Returnees crank up idle industrial basemoney-glitz | Staff reporter 19 Oct 2020
Hong Kong's homegrown manufacturers, from fashion retailers to electronics makers, are relocating back to the city from mainland China, in a move to relaunch the local manufacturing industry that accounts for only 1 percent of the economy.
Some social enterprises are also considering building shared factories to support small-scale production of high-value products, as a way to attract more industry players to move back.
Walter Chan, founder of local clothing brand Ad-lib, moved its production line back to Hong Kong six months ago, before which the products had been designed in Hong Kong and made in the mainland.
The firm now has a space of 4,000 square feet, and half of the area has been turned into a temporary factory equipped with sample-making, stitching and printing machines. The company is selling T-shirts, canvas bags, and handbags, Chan says.
He explains that moving back allows for flexibility and meeting the needs of an e-commerce era.
He had first tried a business model of selling clothes in a variety of styles, but in smaller amounts, as offline retail declines and young people are getting used to online shopping.
However, that was dragged down by mainland factories, as some of them were not cooperating because orders were too small.
Designers can now finish making samples within a day after they moved back to Hong Kong, Chan says.
The company has been promoting pre-sale products on its online shop, through which customers can have more discounts but need to wait two to three weeks before they get the goods. Chan says this can indirectly save the storage costs of inventory.

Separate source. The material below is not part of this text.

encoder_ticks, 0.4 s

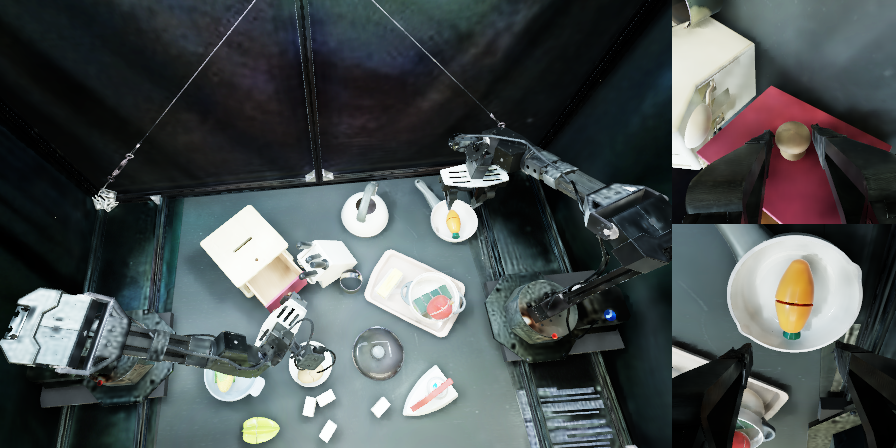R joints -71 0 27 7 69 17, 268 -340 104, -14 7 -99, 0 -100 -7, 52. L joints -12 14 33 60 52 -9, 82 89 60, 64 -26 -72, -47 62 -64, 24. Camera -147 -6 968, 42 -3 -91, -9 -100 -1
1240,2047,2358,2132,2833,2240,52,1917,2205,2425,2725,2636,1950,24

While it is cheaper to produce in the mainland, now the company has not only saved warehouse rents but has improved efficiency, says Chan.
Ad-lib's manual production line, can only make 300 pieces of clothing a day.
Chan says they have rented another 4,000-sq-ft factory and will introduce automation, expecting an output exceeding 1,000 pieces a day. The cost of building an automatic production line would be HK$3 million, according to Chan.
In fact, many Hong Kong brands that return are facing difficulties finding factory space.
Francis Ngai Wah-sing, chief executive of Social Ventures Hong Kong, reckons that it may not be necessary to replace manual work with machinery in the re-industrialization of Hong Kong, as many developed markets have switched focus from production scale to handcraft techniques.
Ngai founded co-working factory Hatch two years ago, which has attracted Airland Mattress to bring back its sewing and stitching technologies to produce bed linen.
Compared with Ad-lib which focuses on local customers and requires flexibility of manufacturing, Hong Kong's exporters believe that only high-tech and high-value-added products made in Hong Kong can be competitive.
Arthur Lee Kam-hung, founder and chairman of quartz crystal equipment maker Hong Kong Crystal, says the company had been producing in the mainland before their core technology was stolen over 10 years ago.
They moved back the development and production of core high-tech products to Hong Kong since then, while mainland factories only produce mid- to low-end products, Lee says.
Despite the rising labor costs in the mainland, the overall cost of setting up a factory in Hong Kong is still high, he says.
Lee says many mainland factories accept orders at low prices given lower demand due to Sino-US trade tensions, while Hong Kong firms can only survive if they have self-developed products instead of traditional goods.
Lee expects to launch a new product that could be used in the auto-driving system next year, which took them four years to develop. "The lifecycle for a product depends on how long it takes other competitors to catch up," Lee says.
He adds that two years of research and development support provided by the Hong Kong government is not enough for industry players.